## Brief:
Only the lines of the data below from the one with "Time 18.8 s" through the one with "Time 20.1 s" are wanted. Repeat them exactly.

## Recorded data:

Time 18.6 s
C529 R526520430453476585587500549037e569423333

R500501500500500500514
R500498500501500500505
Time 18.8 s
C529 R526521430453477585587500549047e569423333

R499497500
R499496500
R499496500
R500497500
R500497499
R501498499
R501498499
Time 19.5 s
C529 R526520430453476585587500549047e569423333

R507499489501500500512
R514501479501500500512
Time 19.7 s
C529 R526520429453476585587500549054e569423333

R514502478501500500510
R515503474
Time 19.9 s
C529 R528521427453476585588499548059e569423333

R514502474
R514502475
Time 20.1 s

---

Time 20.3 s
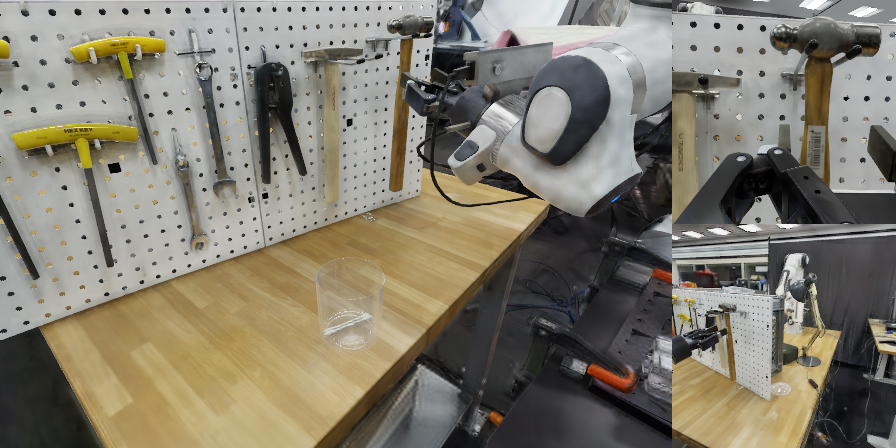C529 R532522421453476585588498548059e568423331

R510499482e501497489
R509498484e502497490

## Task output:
Time 18.8 s
C529 R526521430453477585587500549047e569423333

R499497500
R499496500
R499496500
R500497500
R500497499
R501498499
R501498499
Time 19.5 s
C529 R526520430453476585587500549047e569423333

R507499489501500500512
R514501479501500500512
Time 19.7 s
C529 R526520429453476585587500549054e569423333

R514502478501500500510
R515503474
Time 19.9 s
C529 R528521427453476585588499548059e569423333

R514502474
R514502475
Time 20.1 s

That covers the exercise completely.